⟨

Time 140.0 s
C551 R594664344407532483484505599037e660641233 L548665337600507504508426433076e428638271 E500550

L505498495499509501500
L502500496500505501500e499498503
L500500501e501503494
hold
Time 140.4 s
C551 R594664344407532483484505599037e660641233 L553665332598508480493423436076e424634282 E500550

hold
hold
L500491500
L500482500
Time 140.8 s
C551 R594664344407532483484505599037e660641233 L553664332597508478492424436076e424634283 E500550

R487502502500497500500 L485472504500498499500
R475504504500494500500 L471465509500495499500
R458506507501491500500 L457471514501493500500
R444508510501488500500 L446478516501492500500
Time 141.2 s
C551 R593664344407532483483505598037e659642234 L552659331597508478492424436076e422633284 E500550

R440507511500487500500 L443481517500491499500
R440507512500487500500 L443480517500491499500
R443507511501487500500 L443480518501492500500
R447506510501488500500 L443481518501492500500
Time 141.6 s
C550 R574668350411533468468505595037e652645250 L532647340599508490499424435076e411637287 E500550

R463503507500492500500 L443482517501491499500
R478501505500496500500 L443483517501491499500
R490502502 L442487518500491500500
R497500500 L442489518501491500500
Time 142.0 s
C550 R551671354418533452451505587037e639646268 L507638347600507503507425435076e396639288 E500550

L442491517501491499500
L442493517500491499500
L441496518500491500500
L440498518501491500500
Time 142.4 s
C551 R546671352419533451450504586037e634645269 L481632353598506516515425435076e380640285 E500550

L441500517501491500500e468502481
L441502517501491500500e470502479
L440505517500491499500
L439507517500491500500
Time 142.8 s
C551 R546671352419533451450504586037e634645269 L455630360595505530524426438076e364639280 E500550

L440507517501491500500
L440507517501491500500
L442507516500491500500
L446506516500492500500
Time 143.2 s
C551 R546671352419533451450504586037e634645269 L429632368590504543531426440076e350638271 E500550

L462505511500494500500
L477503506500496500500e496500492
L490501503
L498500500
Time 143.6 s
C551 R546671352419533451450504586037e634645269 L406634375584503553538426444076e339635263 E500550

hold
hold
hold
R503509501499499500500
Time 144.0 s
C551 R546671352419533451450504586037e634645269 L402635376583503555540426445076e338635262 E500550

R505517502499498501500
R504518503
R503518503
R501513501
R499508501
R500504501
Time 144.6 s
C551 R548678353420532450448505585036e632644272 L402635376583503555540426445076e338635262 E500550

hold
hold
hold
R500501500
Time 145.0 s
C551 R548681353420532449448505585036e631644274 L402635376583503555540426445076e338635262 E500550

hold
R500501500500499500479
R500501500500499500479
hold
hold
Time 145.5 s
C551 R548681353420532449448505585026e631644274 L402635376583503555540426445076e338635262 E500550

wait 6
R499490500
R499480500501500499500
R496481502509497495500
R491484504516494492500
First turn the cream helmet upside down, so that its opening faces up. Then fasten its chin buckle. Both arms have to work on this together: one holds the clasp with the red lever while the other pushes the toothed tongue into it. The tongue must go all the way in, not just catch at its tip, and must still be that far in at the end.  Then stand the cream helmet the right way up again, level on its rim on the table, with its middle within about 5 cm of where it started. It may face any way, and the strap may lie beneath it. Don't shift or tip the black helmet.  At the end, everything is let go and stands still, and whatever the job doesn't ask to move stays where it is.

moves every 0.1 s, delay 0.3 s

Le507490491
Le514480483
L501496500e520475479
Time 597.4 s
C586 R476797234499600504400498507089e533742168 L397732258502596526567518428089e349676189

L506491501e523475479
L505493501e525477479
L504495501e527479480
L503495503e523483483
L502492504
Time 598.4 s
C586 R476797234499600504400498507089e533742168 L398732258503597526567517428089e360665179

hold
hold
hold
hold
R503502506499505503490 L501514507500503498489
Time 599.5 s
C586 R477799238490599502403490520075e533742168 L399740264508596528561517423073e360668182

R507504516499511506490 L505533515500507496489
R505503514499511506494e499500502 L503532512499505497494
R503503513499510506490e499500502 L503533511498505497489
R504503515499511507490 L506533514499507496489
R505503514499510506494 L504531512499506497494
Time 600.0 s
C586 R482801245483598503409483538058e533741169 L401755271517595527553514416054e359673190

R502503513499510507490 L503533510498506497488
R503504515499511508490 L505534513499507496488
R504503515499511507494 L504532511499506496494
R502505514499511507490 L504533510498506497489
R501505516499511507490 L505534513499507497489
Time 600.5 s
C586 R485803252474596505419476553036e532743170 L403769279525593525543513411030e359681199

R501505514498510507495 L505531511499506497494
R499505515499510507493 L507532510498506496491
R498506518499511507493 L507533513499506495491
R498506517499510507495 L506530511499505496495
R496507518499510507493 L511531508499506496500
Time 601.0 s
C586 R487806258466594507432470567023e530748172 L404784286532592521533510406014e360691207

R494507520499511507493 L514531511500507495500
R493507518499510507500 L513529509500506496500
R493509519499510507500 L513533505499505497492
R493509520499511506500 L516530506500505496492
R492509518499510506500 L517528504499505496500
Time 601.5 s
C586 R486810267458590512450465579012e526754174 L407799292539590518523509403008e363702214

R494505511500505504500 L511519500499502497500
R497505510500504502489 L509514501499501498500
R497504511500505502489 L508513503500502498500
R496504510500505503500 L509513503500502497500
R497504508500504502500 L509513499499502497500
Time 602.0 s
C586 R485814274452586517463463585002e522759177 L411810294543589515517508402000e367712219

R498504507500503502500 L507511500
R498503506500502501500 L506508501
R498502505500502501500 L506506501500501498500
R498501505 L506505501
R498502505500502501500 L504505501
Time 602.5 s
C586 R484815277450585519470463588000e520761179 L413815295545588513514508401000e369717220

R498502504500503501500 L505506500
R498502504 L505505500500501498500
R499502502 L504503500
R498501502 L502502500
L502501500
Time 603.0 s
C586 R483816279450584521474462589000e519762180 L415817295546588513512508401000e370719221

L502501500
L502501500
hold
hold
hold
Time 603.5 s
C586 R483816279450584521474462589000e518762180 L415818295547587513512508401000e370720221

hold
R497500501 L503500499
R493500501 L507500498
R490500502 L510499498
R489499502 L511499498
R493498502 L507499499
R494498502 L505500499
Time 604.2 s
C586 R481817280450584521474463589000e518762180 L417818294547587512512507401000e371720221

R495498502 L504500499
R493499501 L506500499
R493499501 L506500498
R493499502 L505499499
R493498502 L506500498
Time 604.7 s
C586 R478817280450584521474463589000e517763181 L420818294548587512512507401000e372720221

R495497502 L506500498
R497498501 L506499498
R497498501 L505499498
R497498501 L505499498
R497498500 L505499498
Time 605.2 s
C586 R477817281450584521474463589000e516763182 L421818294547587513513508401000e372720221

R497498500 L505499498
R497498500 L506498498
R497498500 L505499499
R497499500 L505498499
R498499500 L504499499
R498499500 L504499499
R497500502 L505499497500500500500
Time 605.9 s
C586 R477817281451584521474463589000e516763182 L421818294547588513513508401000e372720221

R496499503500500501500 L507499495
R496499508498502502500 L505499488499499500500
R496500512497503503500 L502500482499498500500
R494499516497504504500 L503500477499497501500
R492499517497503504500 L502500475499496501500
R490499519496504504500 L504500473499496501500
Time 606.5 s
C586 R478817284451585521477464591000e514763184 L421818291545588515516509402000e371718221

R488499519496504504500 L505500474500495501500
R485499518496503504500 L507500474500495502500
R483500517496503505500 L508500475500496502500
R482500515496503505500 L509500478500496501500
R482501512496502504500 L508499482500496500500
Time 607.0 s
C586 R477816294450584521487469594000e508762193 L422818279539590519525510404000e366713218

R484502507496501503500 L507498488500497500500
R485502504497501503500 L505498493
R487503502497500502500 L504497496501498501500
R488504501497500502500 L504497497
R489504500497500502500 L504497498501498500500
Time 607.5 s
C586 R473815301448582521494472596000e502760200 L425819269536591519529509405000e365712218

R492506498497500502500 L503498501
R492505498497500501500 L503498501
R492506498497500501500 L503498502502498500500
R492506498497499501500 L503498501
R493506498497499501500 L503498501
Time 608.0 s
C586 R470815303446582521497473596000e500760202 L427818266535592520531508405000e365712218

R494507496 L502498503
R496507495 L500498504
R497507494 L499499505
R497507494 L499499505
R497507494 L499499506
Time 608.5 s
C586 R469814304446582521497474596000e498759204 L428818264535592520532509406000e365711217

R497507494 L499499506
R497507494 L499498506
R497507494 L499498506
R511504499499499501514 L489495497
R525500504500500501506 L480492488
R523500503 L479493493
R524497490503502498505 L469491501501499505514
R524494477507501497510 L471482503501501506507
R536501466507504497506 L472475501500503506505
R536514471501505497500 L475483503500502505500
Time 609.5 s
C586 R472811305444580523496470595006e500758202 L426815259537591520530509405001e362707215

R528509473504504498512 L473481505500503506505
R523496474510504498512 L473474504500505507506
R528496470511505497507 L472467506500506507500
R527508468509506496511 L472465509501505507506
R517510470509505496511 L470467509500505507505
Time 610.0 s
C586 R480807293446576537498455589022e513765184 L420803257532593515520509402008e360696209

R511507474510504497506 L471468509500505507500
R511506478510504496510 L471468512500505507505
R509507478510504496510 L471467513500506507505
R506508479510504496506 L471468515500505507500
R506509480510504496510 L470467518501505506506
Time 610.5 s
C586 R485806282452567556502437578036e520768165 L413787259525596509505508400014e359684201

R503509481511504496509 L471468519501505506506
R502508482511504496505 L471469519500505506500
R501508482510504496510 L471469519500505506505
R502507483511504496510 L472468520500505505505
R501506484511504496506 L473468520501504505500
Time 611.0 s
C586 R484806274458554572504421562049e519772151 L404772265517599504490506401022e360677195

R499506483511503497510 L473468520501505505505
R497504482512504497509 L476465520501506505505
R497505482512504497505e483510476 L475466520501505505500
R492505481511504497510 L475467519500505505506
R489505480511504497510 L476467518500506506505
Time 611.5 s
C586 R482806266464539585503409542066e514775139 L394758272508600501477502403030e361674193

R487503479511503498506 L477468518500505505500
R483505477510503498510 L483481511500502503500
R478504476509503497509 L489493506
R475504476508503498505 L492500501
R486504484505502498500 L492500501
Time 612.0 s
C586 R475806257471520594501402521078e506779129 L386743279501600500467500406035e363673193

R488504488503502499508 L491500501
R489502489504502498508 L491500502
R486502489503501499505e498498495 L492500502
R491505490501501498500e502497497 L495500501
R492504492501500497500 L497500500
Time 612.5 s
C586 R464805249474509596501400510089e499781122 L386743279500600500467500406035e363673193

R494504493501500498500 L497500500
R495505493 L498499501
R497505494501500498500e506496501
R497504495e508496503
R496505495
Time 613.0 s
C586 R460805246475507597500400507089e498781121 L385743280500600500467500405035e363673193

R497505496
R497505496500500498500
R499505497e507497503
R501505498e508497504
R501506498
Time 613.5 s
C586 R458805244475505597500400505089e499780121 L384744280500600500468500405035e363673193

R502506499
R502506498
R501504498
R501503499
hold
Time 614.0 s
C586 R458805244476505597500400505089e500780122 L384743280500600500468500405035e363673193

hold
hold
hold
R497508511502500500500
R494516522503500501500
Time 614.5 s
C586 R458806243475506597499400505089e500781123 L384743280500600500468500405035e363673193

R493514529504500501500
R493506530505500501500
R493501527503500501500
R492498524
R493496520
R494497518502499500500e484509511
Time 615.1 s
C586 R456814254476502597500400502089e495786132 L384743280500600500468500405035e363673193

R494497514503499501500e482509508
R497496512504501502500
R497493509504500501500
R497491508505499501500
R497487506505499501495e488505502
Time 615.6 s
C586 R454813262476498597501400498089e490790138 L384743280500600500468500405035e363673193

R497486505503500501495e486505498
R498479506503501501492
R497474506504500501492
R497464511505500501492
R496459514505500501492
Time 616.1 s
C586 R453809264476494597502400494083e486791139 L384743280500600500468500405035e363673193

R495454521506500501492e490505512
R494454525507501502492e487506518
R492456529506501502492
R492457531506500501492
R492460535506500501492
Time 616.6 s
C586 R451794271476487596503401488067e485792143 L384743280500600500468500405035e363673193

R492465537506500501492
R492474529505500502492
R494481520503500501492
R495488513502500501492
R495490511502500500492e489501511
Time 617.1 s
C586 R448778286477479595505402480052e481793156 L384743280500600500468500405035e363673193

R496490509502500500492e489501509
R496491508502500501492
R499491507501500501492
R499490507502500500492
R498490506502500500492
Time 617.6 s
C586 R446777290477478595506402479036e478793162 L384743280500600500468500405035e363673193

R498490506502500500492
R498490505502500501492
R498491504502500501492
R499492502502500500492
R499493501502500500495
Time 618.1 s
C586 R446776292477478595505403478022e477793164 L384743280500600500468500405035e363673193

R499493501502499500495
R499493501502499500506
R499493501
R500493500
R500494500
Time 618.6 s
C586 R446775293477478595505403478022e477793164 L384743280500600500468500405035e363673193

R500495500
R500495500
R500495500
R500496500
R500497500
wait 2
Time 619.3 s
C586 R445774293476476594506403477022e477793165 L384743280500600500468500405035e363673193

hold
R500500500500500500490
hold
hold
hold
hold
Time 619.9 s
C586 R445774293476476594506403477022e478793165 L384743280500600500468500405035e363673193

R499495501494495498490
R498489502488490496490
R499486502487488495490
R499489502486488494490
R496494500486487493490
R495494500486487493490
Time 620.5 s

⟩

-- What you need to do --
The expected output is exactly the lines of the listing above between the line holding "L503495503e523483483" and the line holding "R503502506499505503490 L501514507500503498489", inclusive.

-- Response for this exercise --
L503495503e523483483
L502492504
Time 598.4 s
C586 R476797234499600504400498507089e533742168 L398732258503597526567517428089e360665179

hold
hold
hold
hold
R503502506499505503490 L501514507500503498489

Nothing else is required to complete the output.